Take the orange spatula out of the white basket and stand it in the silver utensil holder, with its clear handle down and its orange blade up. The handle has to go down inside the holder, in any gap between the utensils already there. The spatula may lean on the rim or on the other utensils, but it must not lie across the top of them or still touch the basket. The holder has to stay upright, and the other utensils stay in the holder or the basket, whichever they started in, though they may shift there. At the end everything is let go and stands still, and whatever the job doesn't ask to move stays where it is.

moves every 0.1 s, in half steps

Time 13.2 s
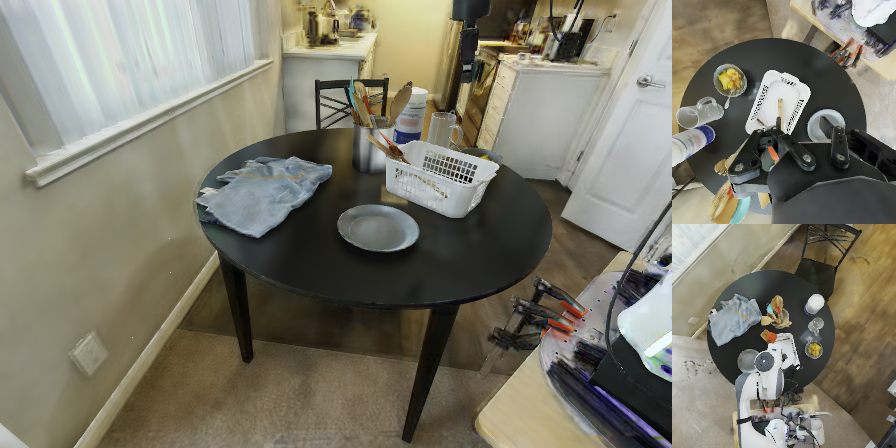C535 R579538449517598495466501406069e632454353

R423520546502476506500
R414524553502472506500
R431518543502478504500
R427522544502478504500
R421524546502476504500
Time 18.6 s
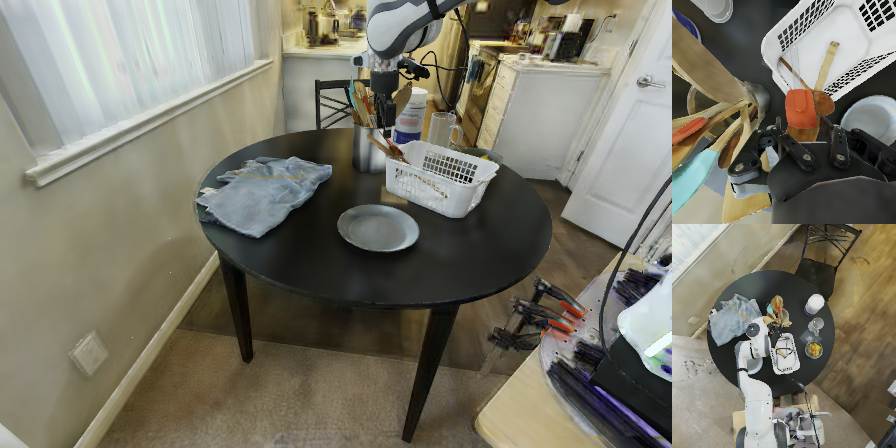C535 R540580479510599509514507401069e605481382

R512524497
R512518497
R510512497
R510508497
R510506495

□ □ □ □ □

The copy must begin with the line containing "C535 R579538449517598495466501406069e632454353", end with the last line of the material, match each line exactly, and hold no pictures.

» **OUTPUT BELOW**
C535 R579538449517598495466501406069e632454353

R423520546502476506500
R414524553502472506500
R431518543502478504500
R427522544502478504500
R421524546502476504500
Time 18.6 s
C535 R540580479510599509514507401069e605481382

R512524497
R512518497
R510512497
R510508497
R510506495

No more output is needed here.